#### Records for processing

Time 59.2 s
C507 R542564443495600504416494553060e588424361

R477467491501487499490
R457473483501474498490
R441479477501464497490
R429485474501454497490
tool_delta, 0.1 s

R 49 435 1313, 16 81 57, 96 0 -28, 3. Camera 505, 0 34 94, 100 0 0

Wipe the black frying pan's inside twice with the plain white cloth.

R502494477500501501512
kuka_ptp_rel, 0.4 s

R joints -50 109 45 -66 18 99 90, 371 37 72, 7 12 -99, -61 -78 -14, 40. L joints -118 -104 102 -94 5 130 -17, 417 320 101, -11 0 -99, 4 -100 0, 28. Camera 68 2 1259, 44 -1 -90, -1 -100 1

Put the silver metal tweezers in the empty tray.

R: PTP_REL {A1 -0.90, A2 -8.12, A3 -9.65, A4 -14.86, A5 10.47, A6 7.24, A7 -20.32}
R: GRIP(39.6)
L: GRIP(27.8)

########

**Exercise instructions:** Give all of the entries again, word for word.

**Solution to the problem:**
Time 59.2 s
C507 R542564443495600504416494553060e588424361

R477467491501487499490
R457473483501474498490
R441479477501464497490
R429485474501454497490
tool_delta, 0.1 s

R 49 435 1313, 16 81 57, 96 0 -28, 3. Camera 505, 0 34 94, 100 0 0

Wipe the black frying pan's inside twice with the plain white cloth.

R502494477500501501512
kuka_ptp_rel, 0.4 s

R joints -50 109 45 -66 18 99 90, 371 37 72, 7 12 -99, -61 -78 -14, 40. L joints -118 -104 102 -94 5 130 -17, 417 320 101, -11 0 -99, 4 -100 0, 28. Camera 68 2 1259, 44 -1 -90, -1 -100 1

Put the silver metal tweezers in the empty tray.

R: PTP_REL {A1 -0.90, A2 -8.12, A3 -9.65, A4 -14.86, A5 10.47, A6 7.24, A7 -20.32}
R: GRIP(39.6)
L: GRIP(27.8)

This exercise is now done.